Caleb Crain does a detailed analysis of this trend in the Christmas Eve issue of The New Yorker (and what a lump of coal that was). https://www.newyorker.com/arts/critics/atlarge/2007/12/24/071224crat_atlarge_crain?currentPage=all. His focus is largely on the effect of this trend (e.g., a decline in the ability to think abstractly), not the cause, and the NEA doesn’t directly address caustion either; it reports only a correlation with increased participation with electronic media.

That’s the conventional wisdom, I suppose, that there are too many other media competing for our attention. Back in the heyday of reading, it was either read or whittle, and eventually you ran out of wood.

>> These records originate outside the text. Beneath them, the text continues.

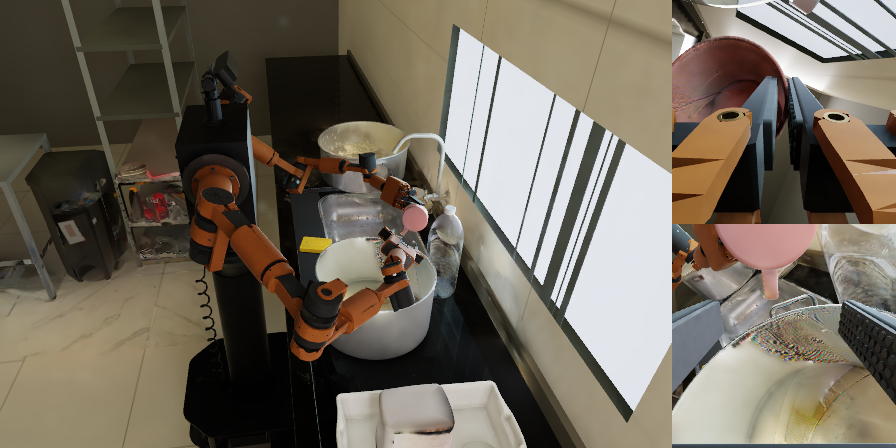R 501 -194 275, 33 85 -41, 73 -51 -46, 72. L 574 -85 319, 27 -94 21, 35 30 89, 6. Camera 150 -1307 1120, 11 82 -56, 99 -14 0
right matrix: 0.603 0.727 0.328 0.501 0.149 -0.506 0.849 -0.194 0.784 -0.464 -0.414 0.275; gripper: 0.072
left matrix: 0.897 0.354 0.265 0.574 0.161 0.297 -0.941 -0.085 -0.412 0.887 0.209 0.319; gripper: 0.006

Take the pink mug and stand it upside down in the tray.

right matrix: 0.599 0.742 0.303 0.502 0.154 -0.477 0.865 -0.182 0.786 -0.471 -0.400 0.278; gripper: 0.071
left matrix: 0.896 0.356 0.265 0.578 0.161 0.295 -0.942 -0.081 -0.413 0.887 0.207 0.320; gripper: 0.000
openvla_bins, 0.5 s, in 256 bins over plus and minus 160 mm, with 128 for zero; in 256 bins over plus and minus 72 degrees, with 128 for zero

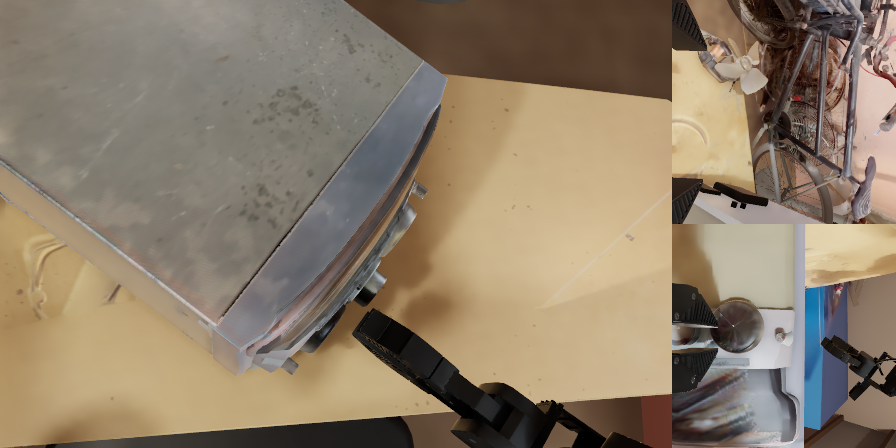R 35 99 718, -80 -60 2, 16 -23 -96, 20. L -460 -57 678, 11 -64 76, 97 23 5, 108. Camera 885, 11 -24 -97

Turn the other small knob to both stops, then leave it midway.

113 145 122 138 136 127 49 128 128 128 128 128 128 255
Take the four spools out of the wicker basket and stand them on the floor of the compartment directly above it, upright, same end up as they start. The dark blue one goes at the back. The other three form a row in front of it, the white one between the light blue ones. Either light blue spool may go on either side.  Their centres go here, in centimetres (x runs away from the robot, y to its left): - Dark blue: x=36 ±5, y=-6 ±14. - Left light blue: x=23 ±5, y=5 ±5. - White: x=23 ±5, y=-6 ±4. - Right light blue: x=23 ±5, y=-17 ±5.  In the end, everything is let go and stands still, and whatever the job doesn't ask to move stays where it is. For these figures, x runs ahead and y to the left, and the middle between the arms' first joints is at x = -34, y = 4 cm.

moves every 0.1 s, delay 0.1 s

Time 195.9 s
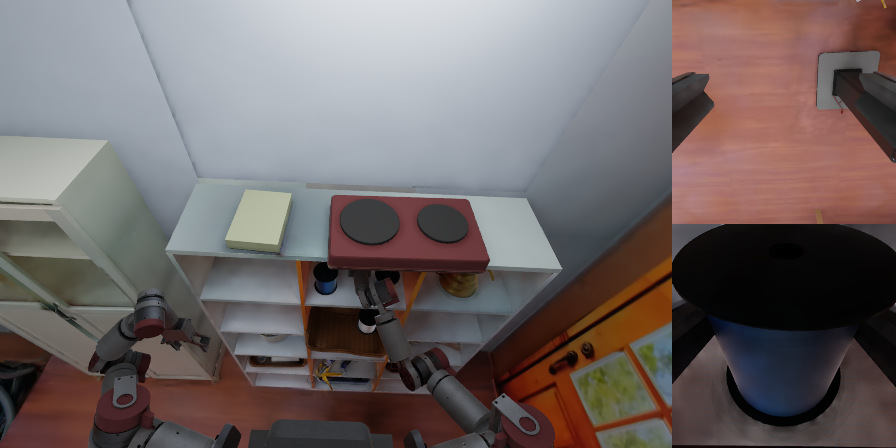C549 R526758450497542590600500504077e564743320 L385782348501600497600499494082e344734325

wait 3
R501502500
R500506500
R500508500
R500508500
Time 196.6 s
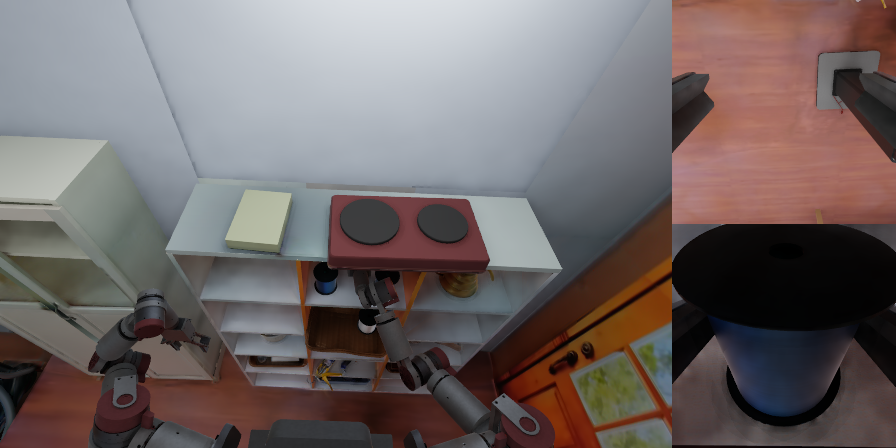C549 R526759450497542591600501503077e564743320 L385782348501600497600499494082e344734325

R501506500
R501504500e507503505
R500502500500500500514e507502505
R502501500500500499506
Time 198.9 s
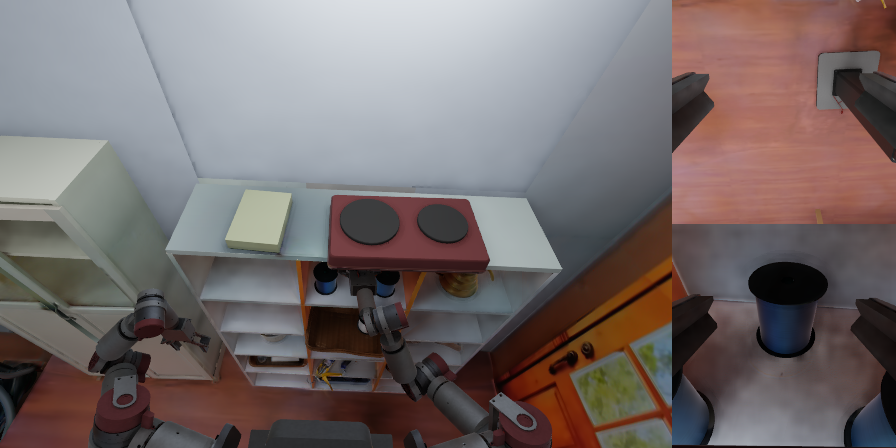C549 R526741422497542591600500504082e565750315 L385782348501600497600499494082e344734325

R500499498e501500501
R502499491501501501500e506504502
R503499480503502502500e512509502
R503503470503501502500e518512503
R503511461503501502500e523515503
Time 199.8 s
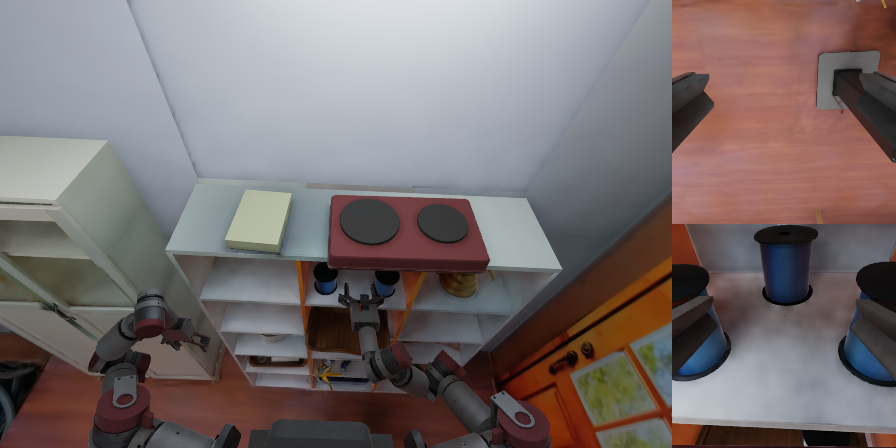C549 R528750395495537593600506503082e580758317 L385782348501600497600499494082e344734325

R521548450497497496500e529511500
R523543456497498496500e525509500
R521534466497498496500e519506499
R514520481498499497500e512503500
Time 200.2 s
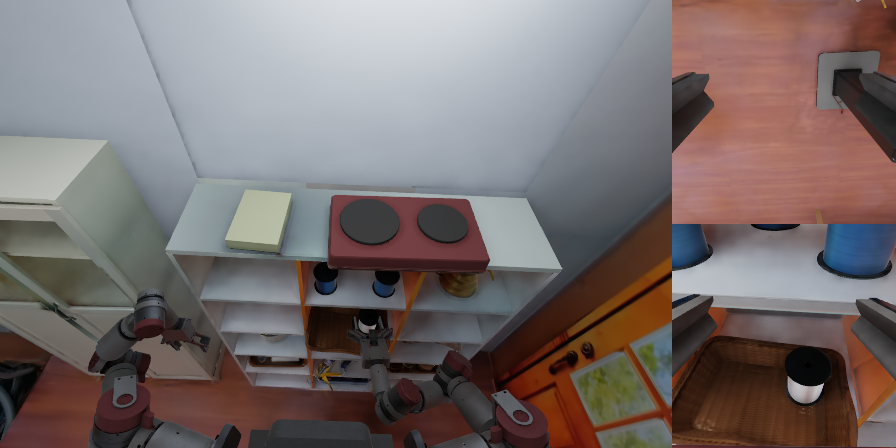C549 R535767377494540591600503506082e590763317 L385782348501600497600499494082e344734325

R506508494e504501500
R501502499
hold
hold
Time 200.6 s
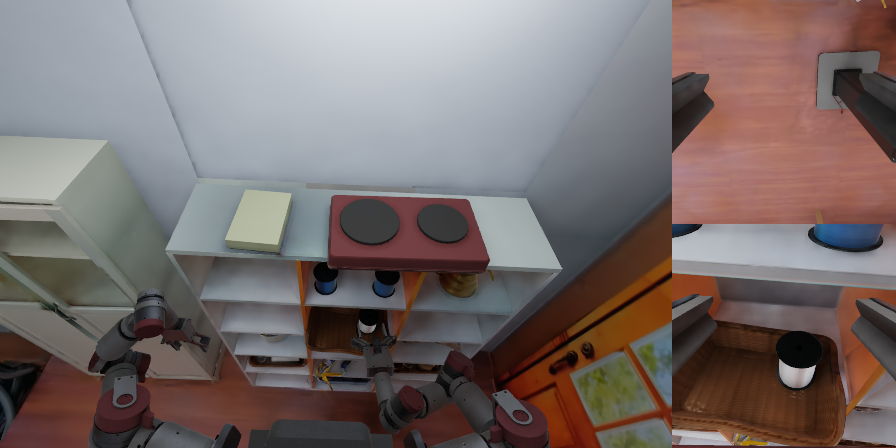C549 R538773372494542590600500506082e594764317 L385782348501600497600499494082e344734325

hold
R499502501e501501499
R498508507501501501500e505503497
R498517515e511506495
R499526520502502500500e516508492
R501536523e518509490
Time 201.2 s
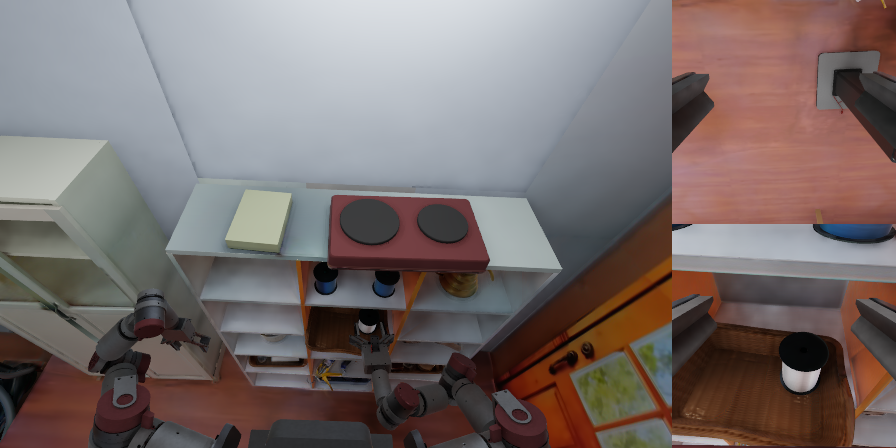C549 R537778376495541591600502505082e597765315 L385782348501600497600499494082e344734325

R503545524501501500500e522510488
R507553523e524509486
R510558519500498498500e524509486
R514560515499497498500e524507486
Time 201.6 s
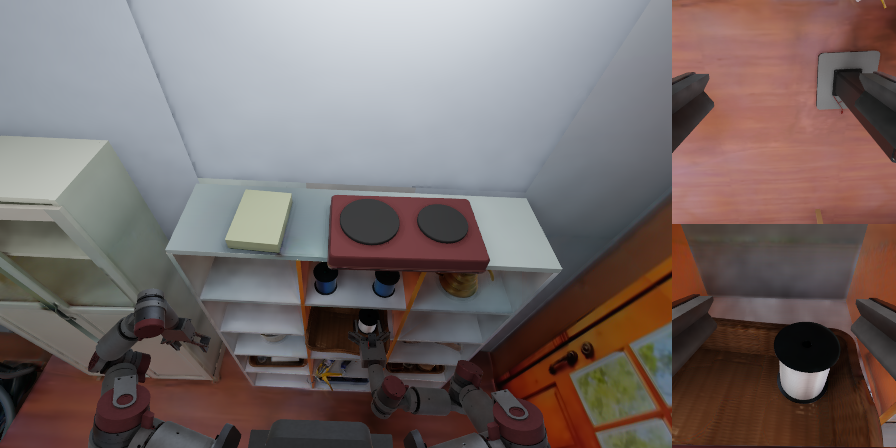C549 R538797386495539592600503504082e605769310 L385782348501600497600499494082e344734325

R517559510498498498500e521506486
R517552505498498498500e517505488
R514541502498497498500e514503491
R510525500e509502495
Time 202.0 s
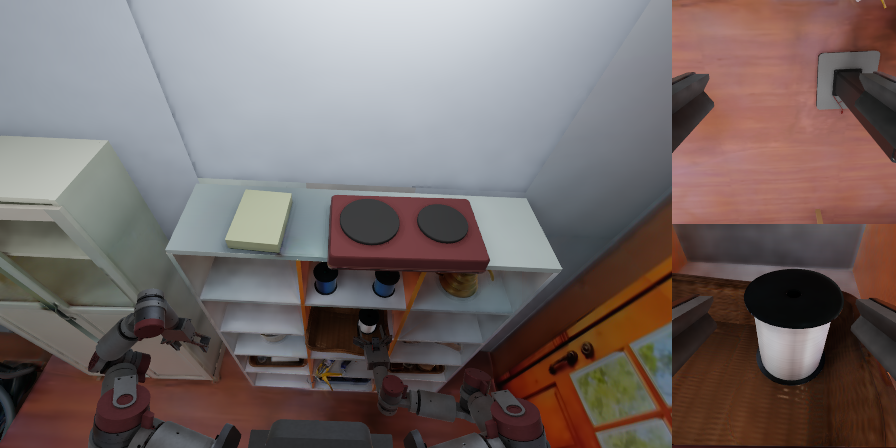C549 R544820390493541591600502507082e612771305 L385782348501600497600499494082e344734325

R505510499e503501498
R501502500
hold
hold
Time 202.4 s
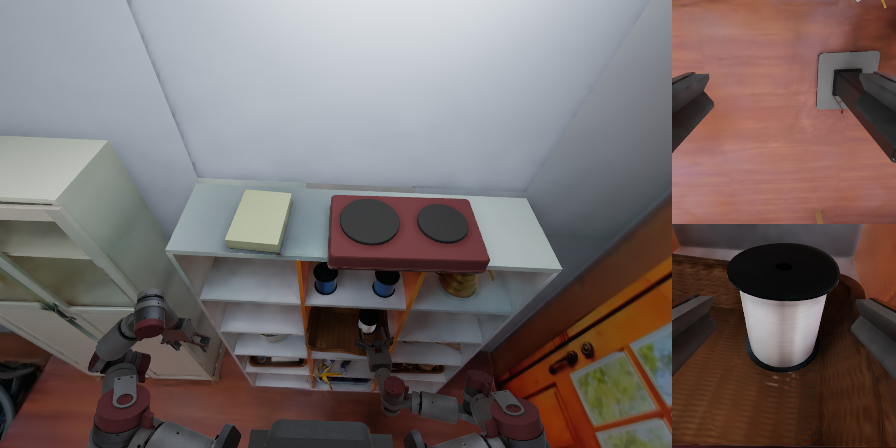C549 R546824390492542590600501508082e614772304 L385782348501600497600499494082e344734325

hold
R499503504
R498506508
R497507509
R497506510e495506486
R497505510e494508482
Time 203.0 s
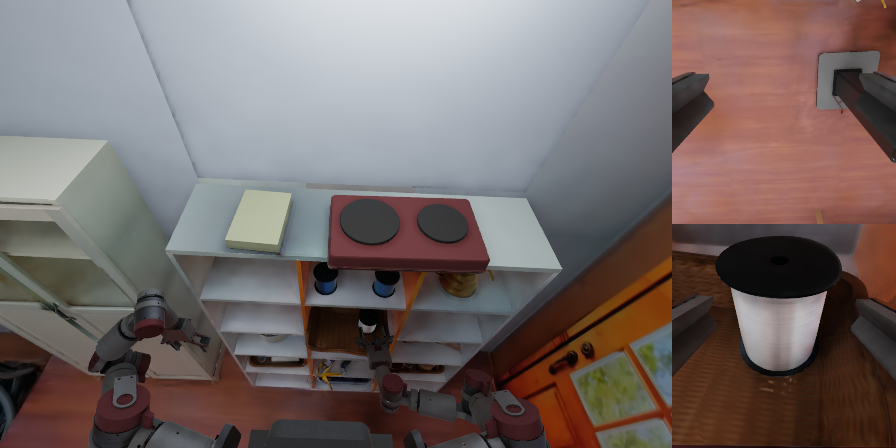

But I’m afraid that it might be more than just a question of time allocation. I’m afraid the trend shows a societal backlash against literature by an increasingly anti-elitist population. Crain notes that literary reading might someday become the province of a special “reading class,” as it was in the 1800’s, but without the prestige of exclusivity that it had in that era; instead, it will be regarded simply as an arcane hobby.

Literary reading used to be something that non-readers aspired to, not scoffed at. In the pre-mechanization cigar factories in Ybor City, Florida, the workers would listen to a lector read great works of literature while they hand-rolled each cigar. (This practice inspired the Pulitzer-prize winning play, Anna in the Tropics, by Nilo Cruz.) Can you imagine assembly-line workers today giving their rapt attention to a well-dressed lector reading Anna Karenina? There would be jeers and catcalls, cries to shut the f__ up.

Egalitarianism is usually a good thing, but not when it fosters an attitude that nothing and no one is better than me, and I don’t need to aspire to nothing. Literary reading isn’t just overlooked in the flurry of multiple media, it’s rejected as too snooty, too condescending, and who you think you’re talking to?

The same attitude is apparently at work in the growing (and also alarming) trend of newspapers to drop their book reviews. The former book editor of the L.A. Times blamed it on “faux populism,” explaining that only the books that can be understood by the greatest number of readers can be reviewed, because anything else smacks of elitism. https://vueweekly.com/articles/default.aspx?i=7761

What’s the solution? We’re not going to change the nature of the populace, but we could change the way literature is presented to them. We should stop force-feeding archaic texts to our high school students. Yes, Shakespeare was brilliant, but save him for college. Teach literature as a form of entertainment and not torture. Make it accessible. Make it fun.